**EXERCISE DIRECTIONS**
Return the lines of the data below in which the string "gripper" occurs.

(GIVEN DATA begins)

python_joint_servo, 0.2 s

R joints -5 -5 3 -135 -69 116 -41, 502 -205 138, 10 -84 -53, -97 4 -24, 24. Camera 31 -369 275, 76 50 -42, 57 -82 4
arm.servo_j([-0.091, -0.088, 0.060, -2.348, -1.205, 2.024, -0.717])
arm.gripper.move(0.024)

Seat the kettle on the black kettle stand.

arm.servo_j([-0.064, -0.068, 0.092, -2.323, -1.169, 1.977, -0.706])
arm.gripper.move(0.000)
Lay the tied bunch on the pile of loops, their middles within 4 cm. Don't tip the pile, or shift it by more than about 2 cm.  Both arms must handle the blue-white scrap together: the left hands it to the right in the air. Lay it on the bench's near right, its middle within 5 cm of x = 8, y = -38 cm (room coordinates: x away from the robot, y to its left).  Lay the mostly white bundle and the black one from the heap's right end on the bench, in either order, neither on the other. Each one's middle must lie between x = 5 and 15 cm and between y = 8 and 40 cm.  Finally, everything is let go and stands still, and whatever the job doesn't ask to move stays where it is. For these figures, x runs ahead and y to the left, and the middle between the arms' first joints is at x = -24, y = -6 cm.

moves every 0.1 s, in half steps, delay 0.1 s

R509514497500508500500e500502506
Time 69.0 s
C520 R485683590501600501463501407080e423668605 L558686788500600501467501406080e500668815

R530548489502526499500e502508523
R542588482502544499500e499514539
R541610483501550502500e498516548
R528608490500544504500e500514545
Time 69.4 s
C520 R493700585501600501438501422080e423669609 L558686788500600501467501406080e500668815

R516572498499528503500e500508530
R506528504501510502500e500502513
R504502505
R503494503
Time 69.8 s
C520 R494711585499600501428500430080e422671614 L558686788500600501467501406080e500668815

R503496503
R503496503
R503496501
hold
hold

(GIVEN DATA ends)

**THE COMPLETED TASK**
arm.gripper.move(0.024)
arm.gripper.move(0.000)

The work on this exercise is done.